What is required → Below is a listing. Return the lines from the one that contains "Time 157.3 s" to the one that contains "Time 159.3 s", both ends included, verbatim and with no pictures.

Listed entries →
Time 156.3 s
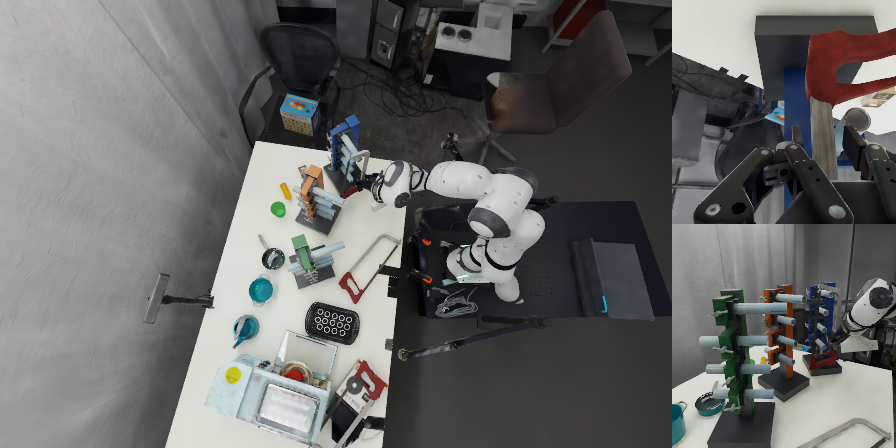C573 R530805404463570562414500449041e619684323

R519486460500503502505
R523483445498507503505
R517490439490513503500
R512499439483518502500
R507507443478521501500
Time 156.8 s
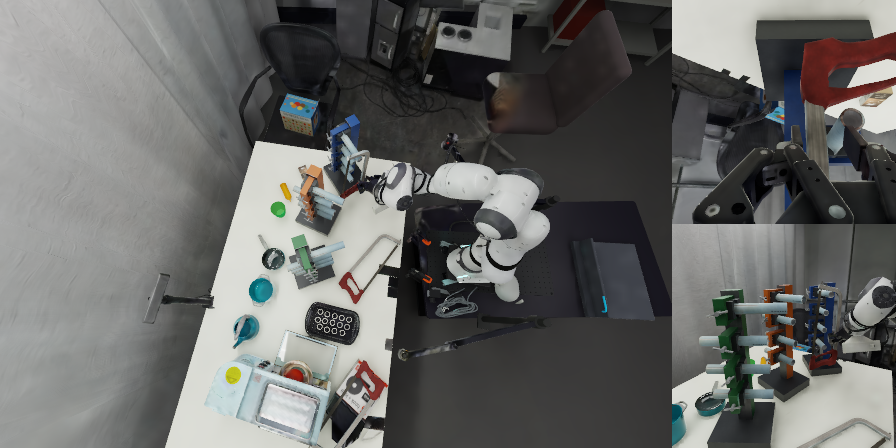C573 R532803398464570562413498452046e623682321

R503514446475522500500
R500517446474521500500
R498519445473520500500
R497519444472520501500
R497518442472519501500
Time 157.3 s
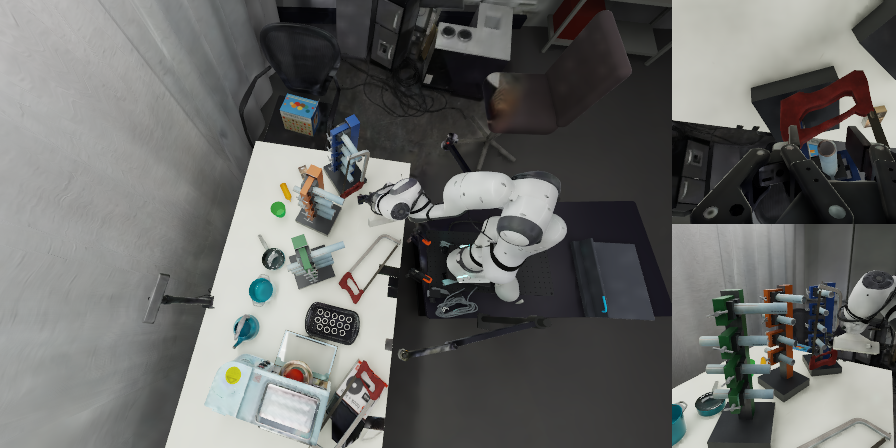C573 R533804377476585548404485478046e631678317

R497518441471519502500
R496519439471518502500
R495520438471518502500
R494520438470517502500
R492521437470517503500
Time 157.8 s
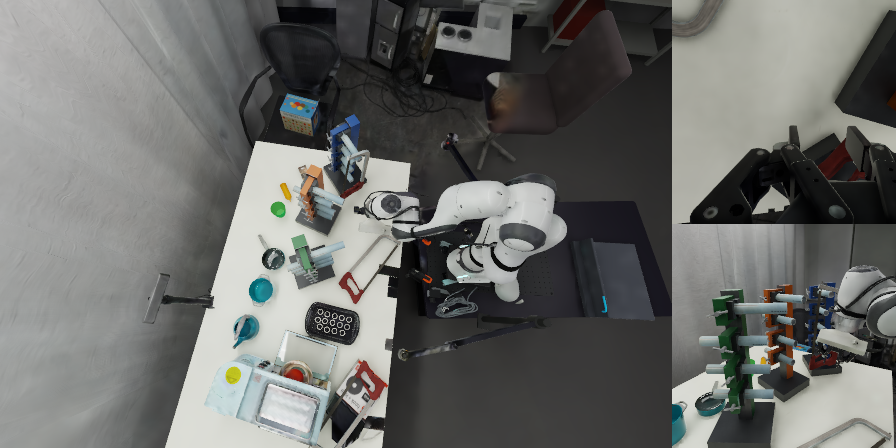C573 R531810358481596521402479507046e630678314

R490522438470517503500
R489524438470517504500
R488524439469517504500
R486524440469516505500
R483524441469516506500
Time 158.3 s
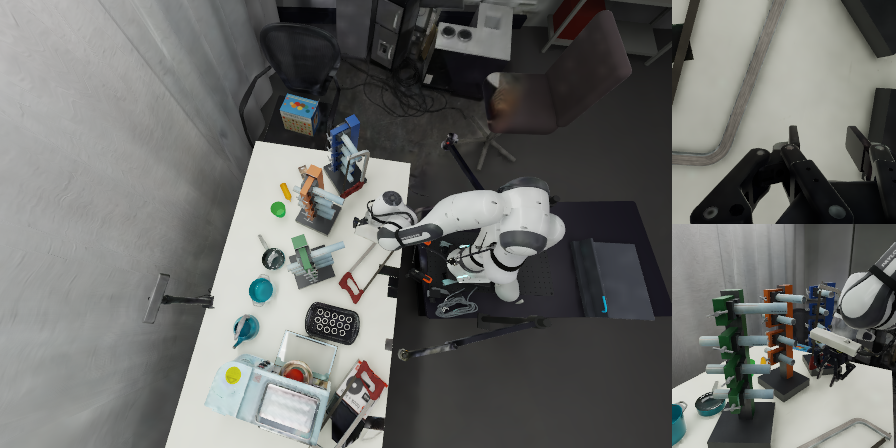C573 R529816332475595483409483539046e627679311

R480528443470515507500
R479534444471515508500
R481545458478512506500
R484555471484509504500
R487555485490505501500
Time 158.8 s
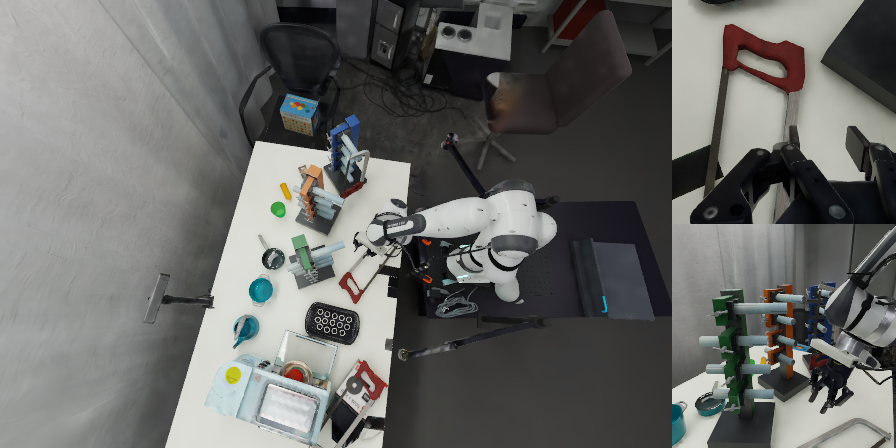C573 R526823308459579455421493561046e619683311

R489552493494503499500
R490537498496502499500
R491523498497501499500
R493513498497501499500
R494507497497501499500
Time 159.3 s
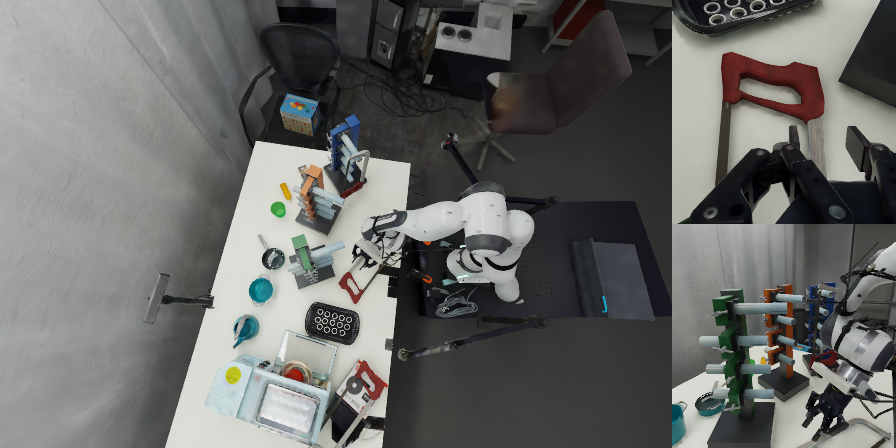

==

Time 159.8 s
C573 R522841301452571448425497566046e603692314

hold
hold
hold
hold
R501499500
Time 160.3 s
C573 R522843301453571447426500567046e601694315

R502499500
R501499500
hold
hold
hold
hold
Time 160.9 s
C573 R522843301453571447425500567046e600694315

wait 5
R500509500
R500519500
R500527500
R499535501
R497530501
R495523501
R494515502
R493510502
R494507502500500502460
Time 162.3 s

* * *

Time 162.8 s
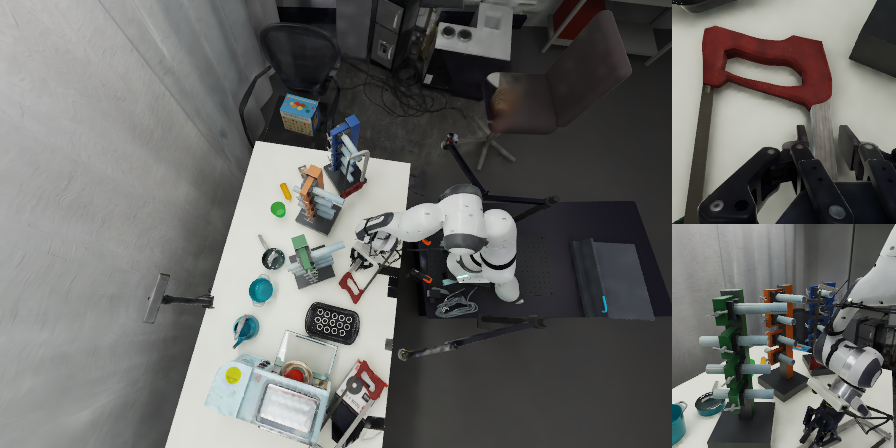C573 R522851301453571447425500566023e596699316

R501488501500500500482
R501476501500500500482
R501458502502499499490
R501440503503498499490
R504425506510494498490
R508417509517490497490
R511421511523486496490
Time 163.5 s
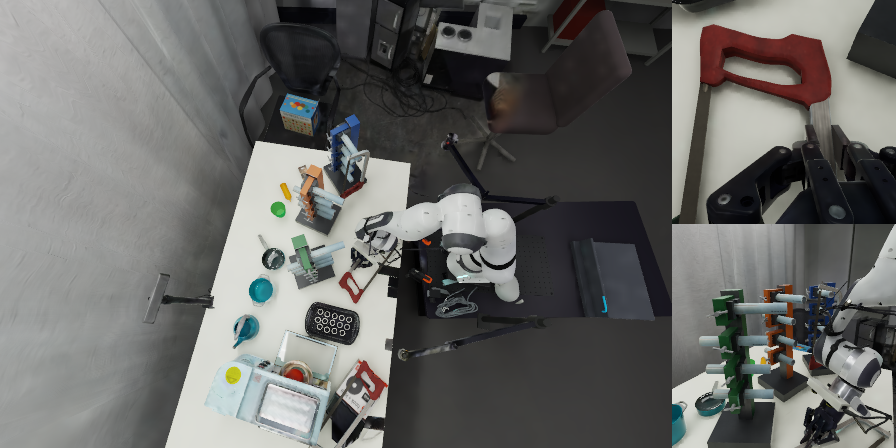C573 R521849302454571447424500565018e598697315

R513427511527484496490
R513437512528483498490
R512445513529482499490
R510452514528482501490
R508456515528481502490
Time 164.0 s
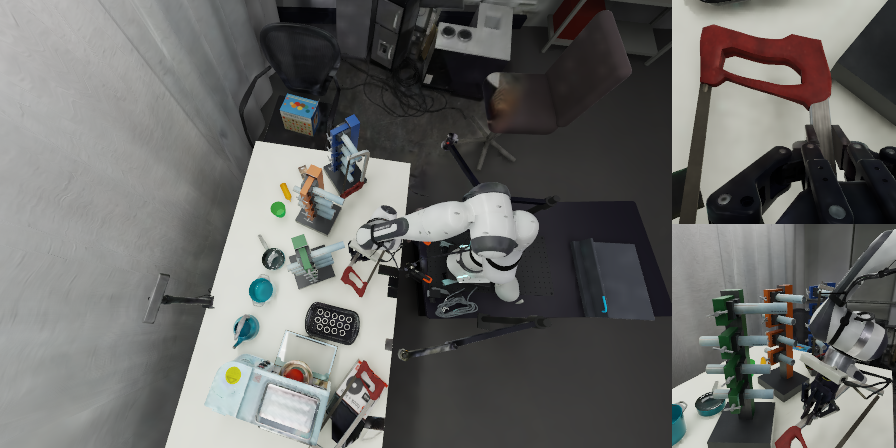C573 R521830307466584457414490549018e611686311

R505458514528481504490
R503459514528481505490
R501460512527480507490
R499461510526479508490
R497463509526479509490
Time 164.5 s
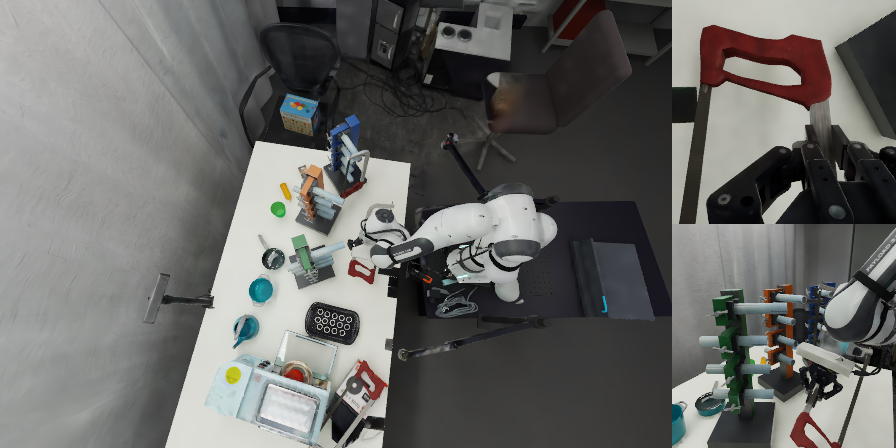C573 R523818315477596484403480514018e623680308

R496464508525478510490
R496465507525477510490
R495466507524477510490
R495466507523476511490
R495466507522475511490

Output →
Time 157.3 s
C573 R533804377476585548404485478046e631678317

R497518441471519502500
R496519439471518502500
R495520438471518502500
R494520438470517502500
R492521437470517503500
Time 157.8 s
C573 R531810358481596521402479507046e630678314

R490522438470517503500
R489524438470517504500
R488524439469517504500
R486524440469516505500
R483524441469516506500
Time 158.3 s
C573 R529816332475595483409483539046e627679311

R480528443470515507500
R479534444471515508500
R481545458478512506500
R484555471484509504500
R487555485490505501500
Time 158.8 s
C573 R526823308459579455421493561046e619683311

R489552493494503499500
R490537498496502499500
R491523498497501499500
R493513498497501499500
R494507497497501499500
Time 159.3 s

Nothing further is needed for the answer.